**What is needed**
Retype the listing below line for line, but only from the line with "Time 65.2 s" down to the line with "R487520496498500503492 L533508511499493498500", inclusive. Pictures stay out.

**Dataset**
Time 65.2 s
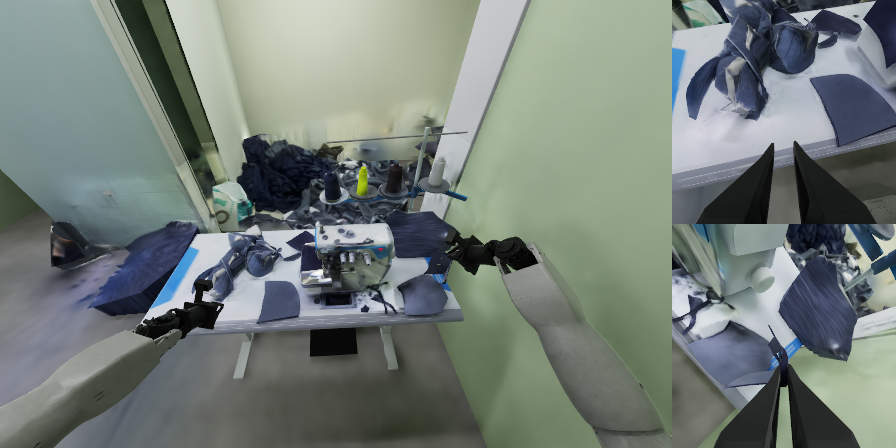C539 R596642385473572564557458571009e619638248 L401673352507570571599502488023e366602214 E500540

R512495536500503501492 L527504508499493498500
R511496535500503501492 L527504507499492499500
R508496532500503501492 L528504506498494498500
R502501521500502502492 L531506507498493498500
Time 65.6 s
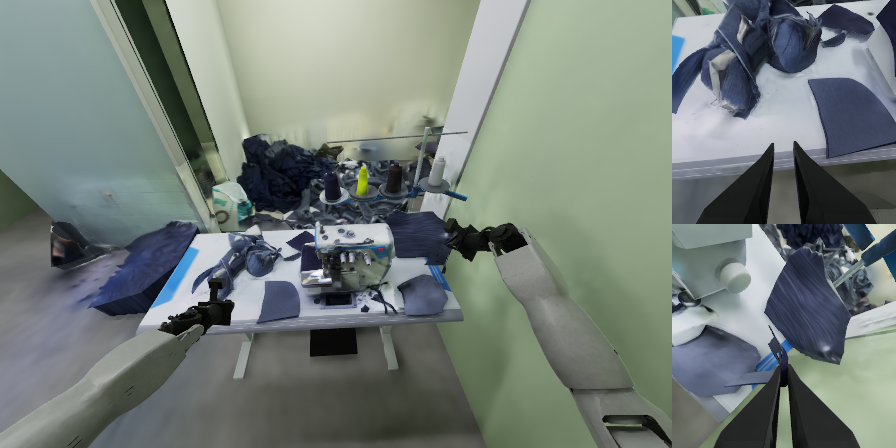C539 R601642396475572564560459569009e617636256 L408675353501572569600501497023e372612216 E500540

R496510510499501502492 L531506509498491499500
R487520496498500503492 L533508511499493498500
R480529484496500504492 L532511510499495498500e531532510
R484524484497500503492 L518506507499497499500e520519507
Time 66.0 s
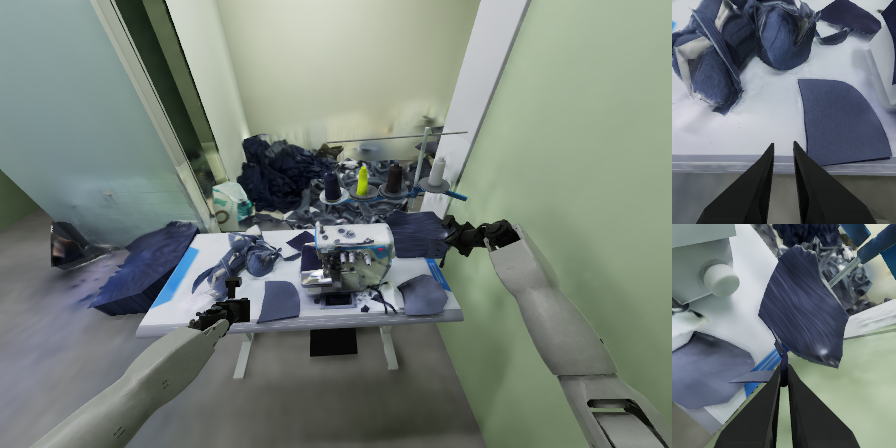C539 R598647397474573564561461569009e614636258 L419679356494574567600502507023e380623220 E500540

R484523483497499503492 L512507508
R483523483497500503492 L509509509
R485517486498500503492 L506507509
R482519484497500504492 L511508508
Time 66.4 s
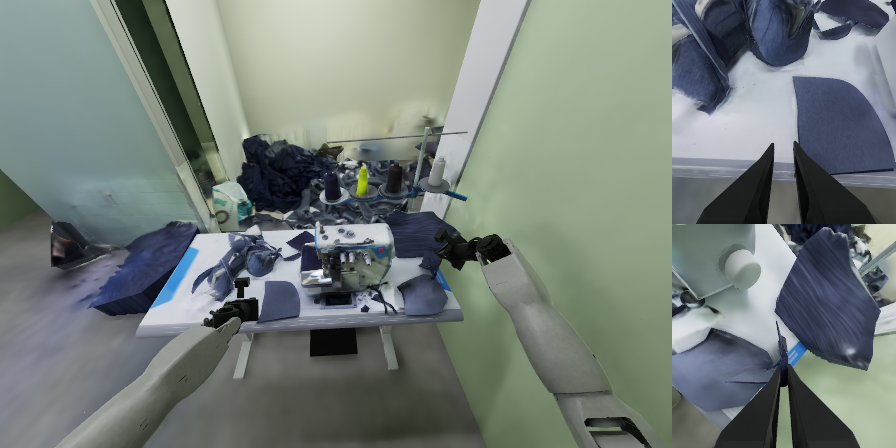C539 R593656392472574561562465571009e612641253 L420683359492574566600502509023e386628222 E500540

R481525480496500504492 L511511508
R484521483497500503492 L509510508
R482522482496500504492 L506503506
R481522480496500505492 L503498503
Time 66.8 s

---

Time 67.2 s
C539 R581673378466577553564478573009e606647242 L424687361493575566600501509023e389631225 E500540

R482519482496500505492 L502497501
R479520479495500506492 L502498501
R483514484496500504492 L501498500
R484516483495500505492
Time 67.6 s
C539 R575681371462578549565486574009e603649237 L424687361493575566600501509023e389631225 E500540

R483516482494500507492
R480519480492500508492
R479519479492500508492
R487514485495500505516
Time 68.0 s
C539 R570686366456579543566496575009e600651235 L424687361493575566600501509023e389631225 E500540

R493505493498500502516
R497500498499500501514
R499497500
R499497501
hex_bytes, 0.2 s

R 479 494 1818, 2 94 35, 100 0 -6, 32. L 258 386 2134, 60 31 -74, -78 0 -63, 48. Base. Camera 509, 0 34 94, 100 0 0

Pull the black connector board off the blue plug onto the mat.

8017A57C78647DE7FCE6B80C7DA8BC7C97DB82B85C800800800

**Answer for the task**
Time 65.2 s
C539 R596642385473572564557458571009e619638248 L401673352507570571599502488023e366602214 E500540

R512495536500503501492 L527504508499493498500
R511496535500503501492 L527504507499492499500
R508496532500503501492 L528504506498494498500
R502501521500502502492 L531506507498493498500
Time 65.6 s
C539 R601642396475572564560459569009e617636256 L408675353501572569600501497023e372612216 E500540

R496510510499501502492 L531506509498491499500
R487520496498500503492 L533508511499493498500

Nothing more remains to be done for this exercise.